Eine wachsende Anzahl Labore bietet im Internet DNA-Tests an, um unsere „wahrhaften“ Wurzeln aufzuspüren. Ein bisschen Spucke und die Sache ist erledigt. Die „fast-Genetik“ beschwört zugleich ein grosses Völkergemisch sowie eine vereinfachte Art der Zugehörigkeit herauf, ein komischer Dualismus, im Einklang mit unserem Zeitgeist. In einer Welt der permanenten Mobilität und der ständigen Entwur­zelung, wird die Suche nach der Identität immer stärker thematisiert, als ob man damit einen sicheren Hafen finden könnte.

Realitätsfern

Nur wer seine Vergangenheit und seine Wurzeln kennt, kann mit Zuversicht in die Zukunft blicken. Zugleich wird man in unserer westlichen Welt als nationalistisch oder altmodisch abgestempelt, wenn man auf seine Wurzeln stolz ist. Heutzutage wird in erster Linie der Internationalismus gepriesen. Die generelle Wanderlust nimmt Überhand. Diese fehlende Verwurzelung hat dramatische Folgen. Sie ist Auslöser für das Scheitern vieler Beziehungen: aus sozialen, ökologischen und psychischen Gründen. Die Wenigsten kennen heutzutage ihren Wohnort wirklich gut. Das Fremde hat, frei nach dem Sprichwort „das Gras ist immer grüner auf der anderen Seite“, eine magische Anziehungskraft.

Der Kontrast ist atemberaubend, wenn wir der lokalen Bevölkerung in unseren Interventionsregionen begegnen. Ihr Lebensraum und Aktions­radius ist extrem eingeschränkt und sie zeigen stolz ihre Zugehörigkeit.

Auf das Wesentliche fokussieren

In einer Gemeinschaft gut integriert zu sein, bringt unbestrittene Vorteile: Man gehört zu einer Einheit dazu. Dieses Gefühl ist für die Konstruktion der eigenen Identität unabdingbar. Ein DNA-Test nützt da rein gar nichts.

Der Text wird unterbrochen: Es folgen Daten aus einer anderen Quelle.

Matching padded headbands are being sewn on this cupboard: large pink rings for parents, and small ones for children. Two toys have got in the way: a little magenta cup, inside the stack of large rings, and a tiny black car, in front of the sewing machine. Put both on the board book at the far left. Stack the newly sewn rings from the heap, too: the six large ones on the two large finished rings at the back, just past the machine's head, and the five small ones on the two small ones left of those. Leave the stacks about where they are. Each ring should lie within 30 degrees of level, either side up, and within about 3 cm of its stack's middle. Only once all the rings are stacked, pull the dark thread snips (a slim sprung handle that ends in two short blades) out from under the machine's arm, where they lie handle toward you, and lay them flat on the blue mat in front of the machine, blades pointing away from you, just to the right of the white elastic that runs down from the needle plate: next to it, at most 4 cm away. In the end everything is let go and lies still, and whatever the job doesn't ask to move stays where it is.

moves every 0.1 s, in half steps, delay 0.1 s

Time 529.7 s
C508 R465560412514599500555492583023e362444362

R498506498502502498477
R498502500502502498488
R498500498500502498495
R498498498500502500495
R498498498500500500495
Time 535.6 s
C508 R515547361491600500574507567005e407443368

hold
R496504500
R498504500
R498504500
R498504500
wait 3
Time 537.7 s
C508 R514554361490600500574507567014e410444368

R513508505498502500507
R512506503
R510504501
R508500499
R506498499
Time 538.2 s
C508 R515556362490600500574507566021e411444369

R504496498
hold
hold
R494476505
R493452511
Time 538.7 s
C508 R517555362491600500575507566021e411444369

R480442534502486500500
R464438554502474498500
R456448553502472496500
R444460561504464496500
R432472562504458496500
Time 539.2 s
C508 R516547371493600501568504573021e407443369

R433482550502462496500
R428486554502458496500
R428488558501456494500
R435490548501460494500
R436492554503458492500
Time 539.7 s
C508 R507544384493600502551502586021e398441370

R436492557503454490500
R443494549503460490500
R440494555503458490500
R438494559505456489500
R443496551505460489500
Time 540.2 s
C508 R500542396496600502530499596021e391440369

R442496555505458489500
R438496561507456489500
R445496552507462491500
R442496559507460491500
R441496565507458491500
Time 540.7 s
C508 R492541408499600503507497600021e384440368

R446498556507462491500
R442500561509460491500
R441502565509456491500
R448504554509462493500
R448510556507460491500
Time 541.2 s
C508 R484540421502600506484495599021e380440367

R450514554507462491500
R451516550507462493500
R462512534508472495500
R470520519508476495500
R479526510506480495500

Während unseren Einsätzen bekommt man Gelegenheit, sich auf das Wesentliche zu konzentrieren und sich existenzielle Fragen zu stellen. Vielleicht ist die Faszination der Teilnehmenden für die einfache Lebensart der lokalen Bevölkerung bezeichnet für unser westliches Unbehagen? Natürlich sollte man deren Situation nicht nur durch die rosarote Brille betrachten, dennoch können wir Dinge (wieder) lernen: Sich selbst mit einem gesunden Abstand zu hinterfragen, seine Prioritäten neu zu setzen und, wer weiss, sich selbst zu finden.